Yeah, it’ll have a music player, but how much storage? We’re not really sure yet. But, if I know Apple, it’ll go out on the cheap and we’ll get 8G or some piddly amount like that. Just enough to hold a tiny music collection, but not enough to really be useful nor is that storage in keeping with a $350 price tag. It might also play movies, but why? Who wants to watch a movie on that tiny watch screen? Not me. That’s why I bought an iPod touch, though I don’t really much like watching moves there either. So that’s why I also bought an iPad.

Watch Failure?

Adoption of this device will be tough for Apple primarily because it will be difficult to retrain so many people to embrace the need for the Apple Watch.

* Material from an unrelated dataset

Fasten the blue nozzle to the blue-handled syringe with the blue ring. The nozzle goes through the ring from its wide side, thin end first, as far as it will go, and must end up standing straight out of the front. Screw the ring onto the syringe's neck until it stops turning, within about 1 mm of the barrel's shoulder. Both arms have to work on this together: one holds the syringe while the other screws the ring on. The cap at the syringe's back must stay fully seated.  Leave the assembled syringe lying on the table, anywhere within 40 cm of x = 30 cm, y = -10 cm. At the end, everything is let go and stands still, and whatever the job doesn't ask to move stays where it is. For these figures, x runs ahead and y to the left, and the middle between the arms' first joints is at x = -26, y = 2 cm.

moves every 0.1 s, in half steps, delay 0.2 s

I mean, people have done without watches for the last decade just fine. For those people who love to wear watches, though, the Apple Watch might appeal to them. But, at that price tag, it might not. I mean, you’re going to be wearing a $350 device on your wrist in addition to carrying around a $500 valued iPhone. After all, what’s the point in buying this watch unless you have an iPhone? The other problem Apple faces is name brand watches. There is no way Apple will push aside such luxury brands as Rolex, Cartier, Patek Philippe, Tag Heuer or others. For the person looking for a luxury brand, they won’t think twice about looking at their favorite luxury brand. The Apple Watch won’t even factor in other than just having it as a novelty item. I guarantee the red carpet crowd will still show off their Rolex watches and not the Apple Watch when showing off their newest duds waltzing down the red carpet.

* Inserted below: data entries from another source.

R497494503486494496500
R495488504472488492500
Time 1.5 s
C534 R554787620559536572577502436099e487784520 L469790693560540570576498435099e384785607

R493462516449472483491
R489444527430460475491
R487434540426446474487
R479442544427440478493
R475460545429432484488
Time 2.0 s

However, there will be a core group of Apple early adopters who will invest in this technology from Apple just because it looks cool and is new. After those people are done shelling out the cash, what then? We may find that the Apple Watch fares no better than sales of any other watch brands, which are not doing all that well today (other than the super ritzy brands of which the celebs adore).

Battery Life?

Apple faces a whole new set of problems when introducing this new device. Obviously, the battery will be a big deal clincher for a lot of people. If the battery lasts 3-5 hours, that’s just not enough to be useful or you’ll be yanking that watch off your wrist to charge it up frequently. This would be the absolute kiss of death for this device. No one is going to put that much time and effort into keeping it charged constantly.

Knowing that this device has Bluetooth and possibly WiFi, both of these wireless protocols are absolute battery hogs. There is no way around it. If you have Bluetooth and WiFi enabled, you can say goodbye to any decent amount of battery life on a device.

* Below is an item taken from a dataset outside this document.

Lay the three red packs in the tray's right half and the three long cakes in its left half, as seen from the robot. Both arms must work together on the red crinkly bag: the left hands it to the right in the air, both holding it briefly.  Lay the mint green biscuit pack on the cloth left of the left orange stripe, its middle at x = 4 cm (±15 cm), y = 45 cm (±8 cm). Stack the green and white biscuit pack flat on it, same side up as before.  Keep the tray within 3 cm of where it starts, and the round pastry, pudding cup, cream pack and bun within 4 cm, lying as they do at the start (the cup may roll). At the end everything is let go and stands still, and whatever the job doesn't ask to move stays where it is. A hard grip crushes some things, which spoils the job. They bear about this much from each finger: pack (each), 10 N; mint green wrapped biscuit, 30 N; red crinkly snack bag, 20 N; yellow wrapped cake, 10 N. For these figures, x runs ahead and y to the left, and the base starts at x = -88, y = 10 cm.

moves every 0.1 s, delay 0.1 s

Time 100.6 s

For example, when I cut off WiFi and cellular data on my iPhone 4s, I can typically get at least 3 days worth of charge out of the battery. With cellular data on, you might get a day at best. With WiFi on, you’ll get a day at best. These wireless protocols are out and out battery killers. For this reason, that’s why it wasn’t on the original square iPod nano. And, the battery on the iPod nano (aka. first gen Apple watch) lasted amazingly long.

Overall

This new Apple Watch itself is bulky, and bulbous. Though, I like some of the features, like the less breakable crystal. But, there are things I don’t like, like the icon vomit on the main screen. It’s easily one of the most ugly eyesores I’ve seen on an Apple device yet. I’m also not sure that Apple can sufficiently overcome this last decade of training people to use mobile phones as watches. Apple even ironically ushered in this trend with the iPhone itself. Now they’re trying to undo this? Good luck. I’ll wait and see just how the sales do on this long term, but I’m not holding out much hope with this first version of the watch.

Perhaps Apple can fix a lot of these problems in the 2G version of the watch. Personally, I’d rather see them do a pocket watch edition. Now that would be more useful. The screen would be bigger, you can hold it in your hand like you do a pocket watch and it has that cool button at the top which could be used for so many things (including opening a flap covering the display like a normal pocket watch). Not to mention, there are many people who collect pocket watches over standard wrist watches. We’ll just have to wait and see how well this all turns out.